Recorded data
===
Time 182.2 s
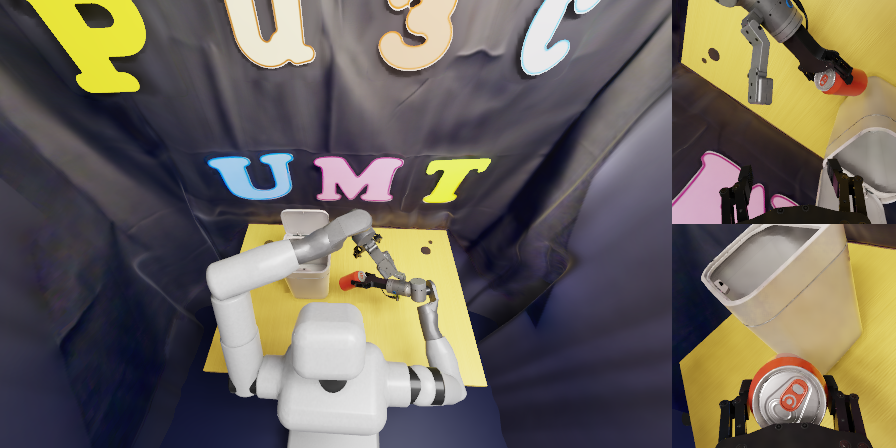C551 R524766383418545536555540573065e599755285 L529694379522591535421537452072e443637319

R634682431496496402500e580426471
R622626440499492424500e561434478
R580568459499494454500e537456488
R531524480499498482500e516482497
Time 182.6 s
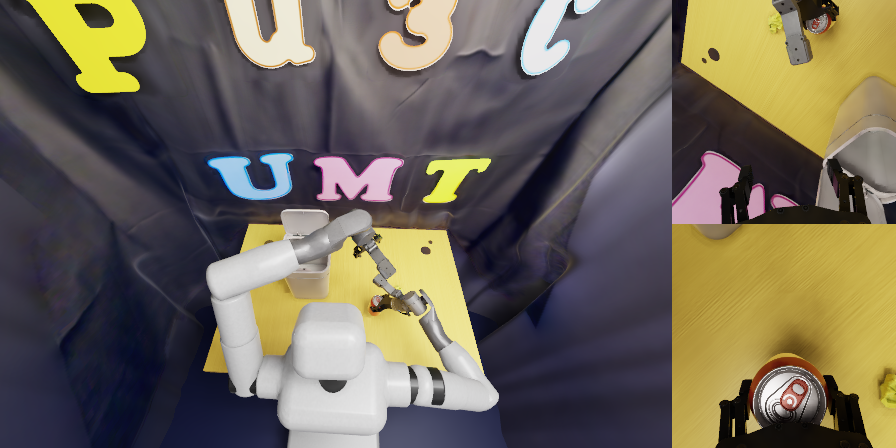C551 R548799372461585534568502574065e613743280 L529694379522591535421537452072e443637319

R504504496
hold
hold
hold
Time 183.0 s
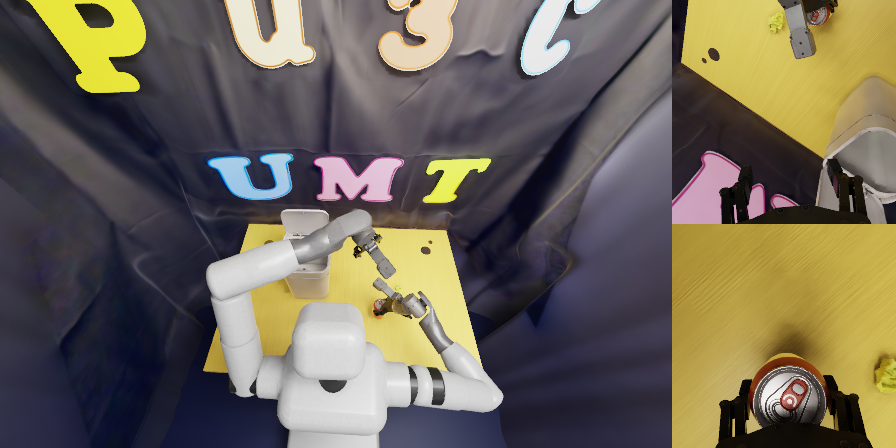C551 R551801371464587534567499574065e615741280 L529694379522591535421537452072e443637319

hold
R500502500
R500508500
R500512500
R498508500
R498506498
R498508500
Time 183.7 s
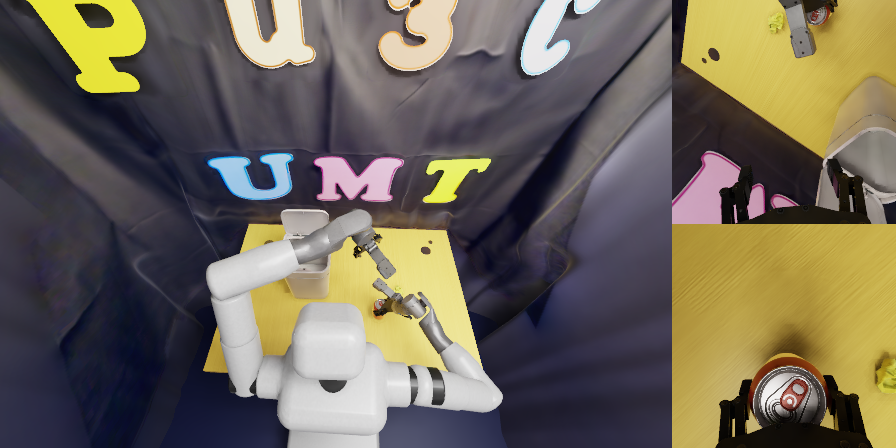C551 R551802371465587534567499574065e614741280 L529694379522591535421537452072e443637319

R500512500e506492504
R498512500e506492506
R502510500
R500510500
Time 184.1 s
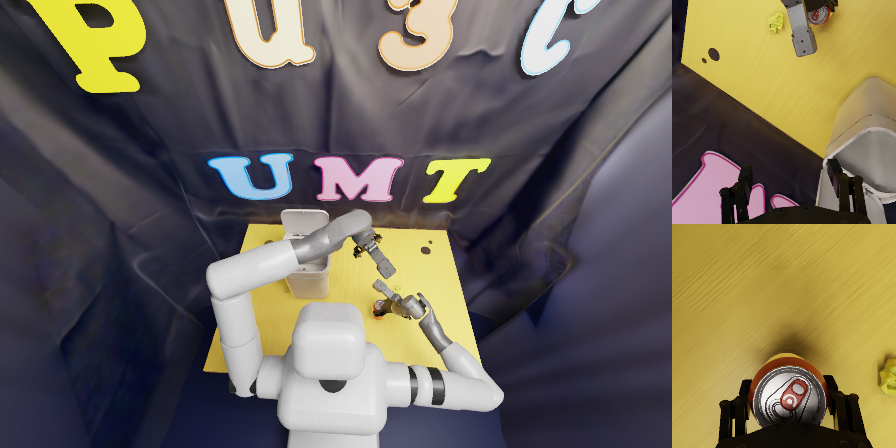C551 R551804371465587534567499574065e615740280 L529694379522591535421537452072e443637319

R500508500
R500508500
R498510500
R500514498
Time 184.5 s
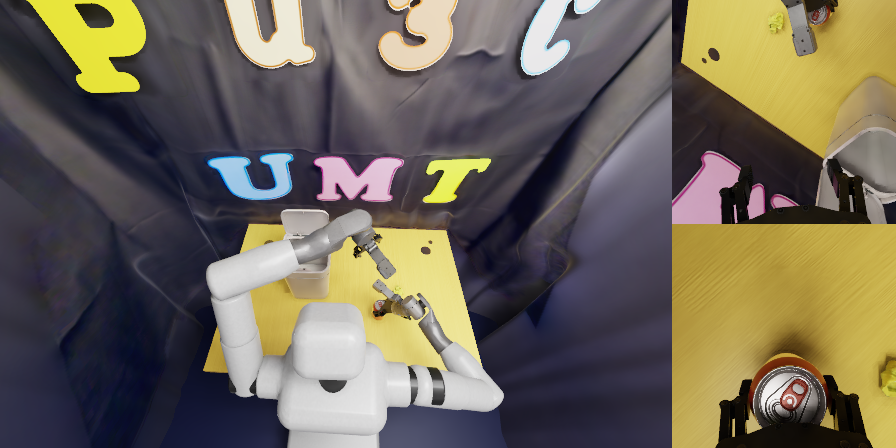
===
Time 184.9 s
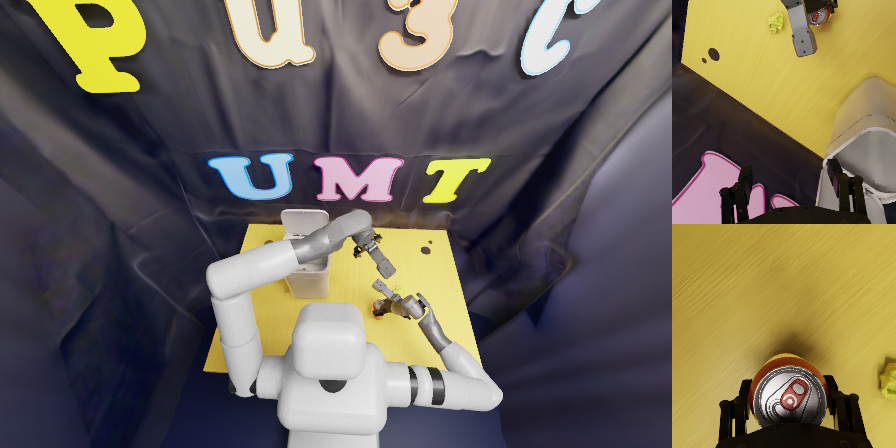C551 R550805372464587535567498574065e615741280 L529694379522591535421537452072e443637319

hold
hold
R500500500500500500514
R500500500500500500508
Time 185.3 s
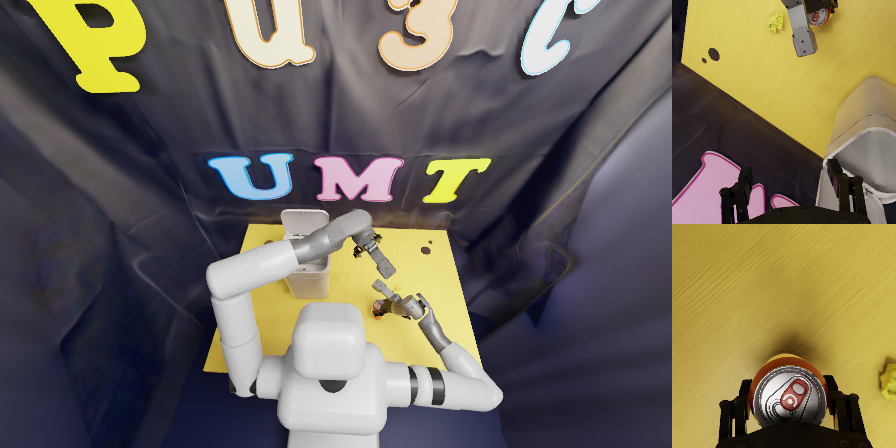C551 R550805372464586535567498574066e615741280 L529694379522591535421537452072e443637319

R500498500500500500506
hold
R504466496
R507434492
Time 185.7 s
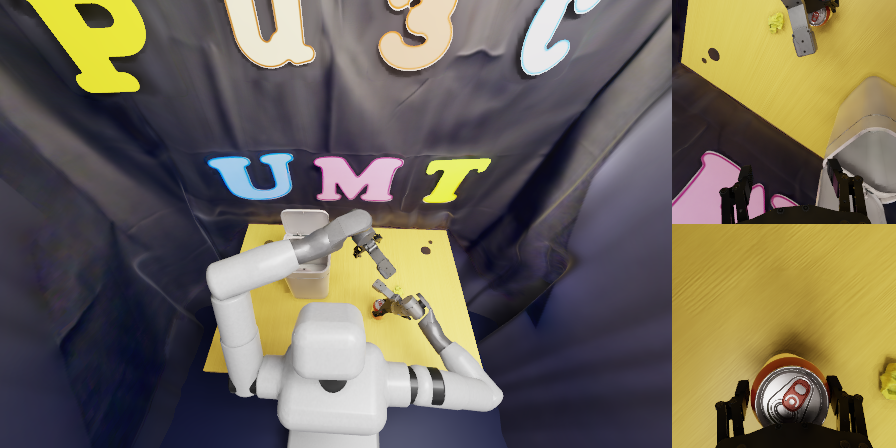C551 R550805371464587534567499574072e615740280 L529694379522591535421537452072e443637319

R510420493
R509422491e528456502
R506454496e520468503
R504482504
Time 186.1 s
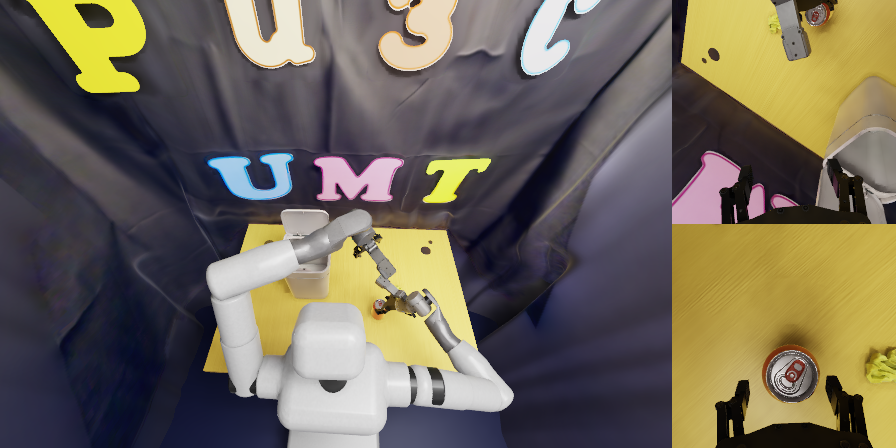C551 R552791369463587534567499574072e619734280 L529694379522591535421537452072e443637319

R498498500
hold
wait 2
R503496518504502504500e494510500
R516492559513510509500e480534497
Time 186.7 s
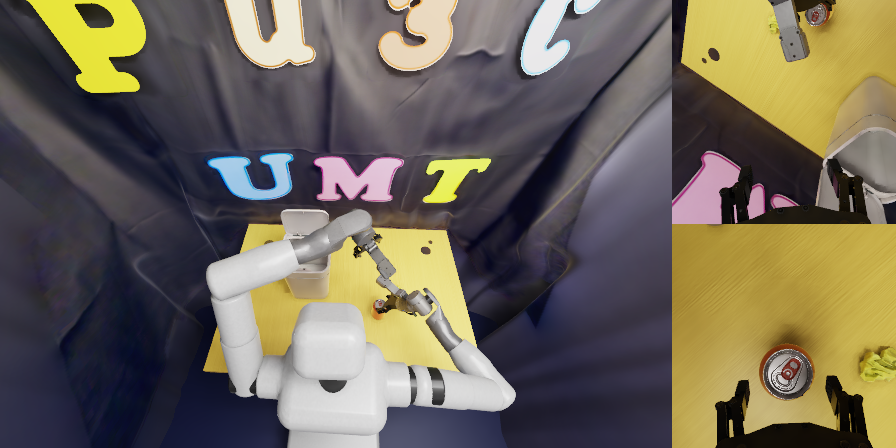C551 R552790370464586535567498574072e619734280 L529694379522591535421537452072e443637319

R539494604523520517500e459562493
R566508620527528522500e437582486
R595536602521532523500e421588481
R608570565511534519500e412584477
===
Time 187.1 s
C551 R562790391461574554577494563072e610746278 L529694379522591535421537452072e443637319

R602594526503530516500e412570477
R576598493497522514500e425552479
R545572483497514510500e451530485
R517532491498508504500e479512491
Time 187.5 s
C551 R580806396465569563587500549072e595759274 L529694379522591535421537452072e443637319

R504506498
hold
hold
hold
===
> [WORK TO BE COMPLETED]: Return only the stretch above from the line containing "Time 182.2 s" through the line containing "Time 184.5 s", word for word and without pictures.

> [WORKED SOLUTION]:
Time 182.2 s
C551 R524766383418545536555540573065e599755285 L529694379522591535421537452072e443637319

R634682431496496402500e580426471
R622626440499492424500e561434478
R580568459499494454500e537456488
R531524480499498482500e516482497
Time 182.6 s
C551 R548799372461585534568502574065e613743280 L529694379522591535421537452072e443637319

R504504496
hold
hold
hold
Time 183.0 s
C551 R551801371464587534567499574065e615741280 L529694379522591535421537452072e443637319

hold
R500502500
R500508500
R500512500
R498508500
R498506498
R498508500
Time 183.7 s
C551 R551802371465587534567499574065e614741280 L529694379522591535421537452072e443637319

R500512500e506492504
R498512500e506492506
R502510500
R500510500
Time 184.1 s
C551 R551804371465587534567499574065e615740280 L529694379522591535421537452072e443637319

R500508500
R500508500
R498510500
R500514498
Time 184.5 s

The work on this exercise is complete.